DOMINO: A Dual-System for Multi-step Visual Language Reasoning

Peifang Wang,Olga Golovneva,Armen Aghajanyan,Xiang Ren,Muhao Chen,Asli Celikyilmaz,Maryam Fazel-Zarandi
2023-10-04
Abstract:Visual language reasoning requires a system to extract text or numbers from information-dense images like charts or plots and perform logical or arithmetic reasoning to arrive at an answer. To tackle this task, existing work relies on either (1) an end-to-end vision-language model trained on a large amount of data, or (2) a two-stage pipeline where a captioning model converts the image into text that is further read by another large language model to deduce the answer. However, the former approach forces the model to answer a complex question with one single step, and the latter approach is prone to inaccurate or distracting information in the converted text that can confuse the language model.

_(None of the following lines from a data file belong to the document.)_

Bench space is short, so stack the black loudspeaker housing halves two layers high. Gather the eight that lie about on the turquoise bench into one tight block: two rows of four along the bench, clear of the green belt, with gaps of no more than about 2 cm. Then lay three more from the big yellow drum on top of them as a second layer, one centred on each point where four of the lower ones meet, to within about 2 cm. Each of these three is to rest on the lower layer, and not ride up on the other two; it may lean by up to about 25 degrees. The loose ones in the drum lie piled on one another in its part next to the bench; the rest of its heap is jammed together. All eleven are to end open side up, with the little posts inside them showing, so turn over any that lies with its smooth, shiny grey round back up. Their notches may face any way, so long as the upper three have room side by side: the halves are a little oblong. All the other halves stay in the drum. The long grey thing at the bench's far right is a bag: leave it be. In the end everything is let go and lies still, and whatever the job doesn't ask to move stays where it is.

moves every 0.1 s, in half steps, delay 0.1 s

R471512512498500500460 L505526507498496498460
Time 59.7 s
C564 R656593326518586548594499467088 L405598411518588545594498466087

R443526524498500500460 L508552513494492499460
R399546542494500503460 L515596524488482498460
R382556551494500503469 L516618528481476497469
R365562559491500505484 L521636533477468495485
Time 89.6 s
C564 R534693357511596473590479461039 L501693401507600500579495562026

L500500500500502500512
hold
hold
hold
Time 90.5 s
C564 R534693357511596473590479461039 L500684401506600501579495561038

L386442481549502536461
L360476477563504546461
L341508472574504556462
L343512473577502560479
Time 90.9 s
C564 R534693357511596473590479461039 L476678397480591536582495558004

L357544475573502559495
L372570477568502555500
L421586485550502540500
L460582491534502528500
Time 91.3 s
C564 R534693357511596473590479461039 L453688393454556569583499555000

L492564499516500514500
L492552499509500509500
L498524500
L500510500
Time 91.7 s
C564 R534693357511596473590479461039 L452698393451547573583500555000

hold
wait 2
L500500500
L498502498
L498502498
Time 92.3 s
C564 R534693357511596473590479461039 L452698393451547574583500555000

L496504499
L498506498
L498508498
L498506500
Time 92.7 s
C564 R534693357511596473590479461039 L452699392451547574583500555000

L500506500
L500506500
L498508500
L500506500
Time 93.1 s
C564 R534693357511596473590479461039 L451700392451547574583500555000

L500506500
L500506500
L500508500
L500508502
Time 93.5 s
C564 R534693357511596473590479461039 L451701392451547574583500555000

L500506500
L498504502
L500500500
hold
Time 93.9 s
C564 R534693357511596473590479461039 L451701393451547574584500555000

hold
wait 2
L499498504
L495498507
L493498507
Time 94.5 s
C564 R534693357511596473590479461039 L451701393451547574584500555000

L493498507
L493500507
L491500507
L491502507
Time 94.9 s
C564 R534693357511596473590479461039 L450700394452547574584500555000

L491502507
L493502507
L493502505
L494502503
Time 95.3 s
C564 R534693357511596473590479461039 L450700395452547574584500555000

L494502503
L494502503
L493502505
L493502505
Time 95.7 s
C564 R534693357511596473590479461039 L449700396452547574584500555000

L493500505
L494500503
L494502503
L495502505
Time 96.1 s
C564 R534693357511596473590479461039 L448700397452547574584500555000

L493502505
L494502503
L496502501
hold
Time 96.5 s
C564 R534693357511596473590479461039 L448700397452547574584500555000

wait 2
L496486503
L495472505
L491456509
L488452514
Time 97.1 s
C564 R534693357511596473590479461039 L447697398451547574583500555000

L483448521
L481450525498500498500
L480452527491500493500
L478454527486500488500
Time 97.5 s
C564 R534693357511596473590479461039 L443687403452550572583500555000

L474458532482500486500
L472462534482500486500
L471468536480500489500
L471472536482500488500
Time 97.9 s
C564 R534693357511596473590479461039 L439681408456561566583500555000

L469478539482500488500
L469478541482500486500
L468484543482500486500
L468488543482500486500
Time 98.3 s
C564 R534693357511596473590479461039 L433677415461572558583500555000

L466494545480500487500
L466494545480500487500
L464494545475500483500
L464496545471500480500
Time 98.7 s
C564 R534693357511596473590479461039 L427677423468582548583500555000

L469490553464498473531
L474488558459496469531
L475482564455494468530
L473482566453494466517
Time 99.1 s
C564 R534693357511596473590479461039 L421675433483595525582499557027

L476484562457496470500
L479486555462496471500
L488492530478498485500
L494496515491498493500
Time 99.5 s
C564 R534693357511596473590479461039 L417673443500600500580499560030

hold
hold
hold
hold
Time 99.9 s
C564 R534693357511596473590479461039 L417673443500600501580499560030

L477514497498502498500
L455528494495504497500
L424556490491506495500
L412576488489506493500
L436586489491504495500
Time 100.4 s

In this work, we propose a dual-system for multi-step multimodal reasoning, which consists of a "System-1" step for visual information extraction and a "System-2" step for deliberate reasoning. Given an input, System-2 breaks down the question into atomic sub-steps, each guiding System-1 to extract the information required for reasoning from the image. Experiments on chart and plot datasets show that our method with a pre-trained System-2 module performs competitively compared to prior work on in- and out-of-distribution data. By fine-tuning the System-2 module (LLaMA-2 70B) on only a small amount of data on multi-step reasoning, the accuracy of our method is further improved and surpasses the best fully-supervised end-to-end approach by 5.7% and a pipeline approach with FlanPaLM (540B) by 7.5% on a challenging dataset with human-authored questions.
Computation and Language,Computer Vision and Pattern Recognition,Machine Learning
What problem does this paper attempt to address?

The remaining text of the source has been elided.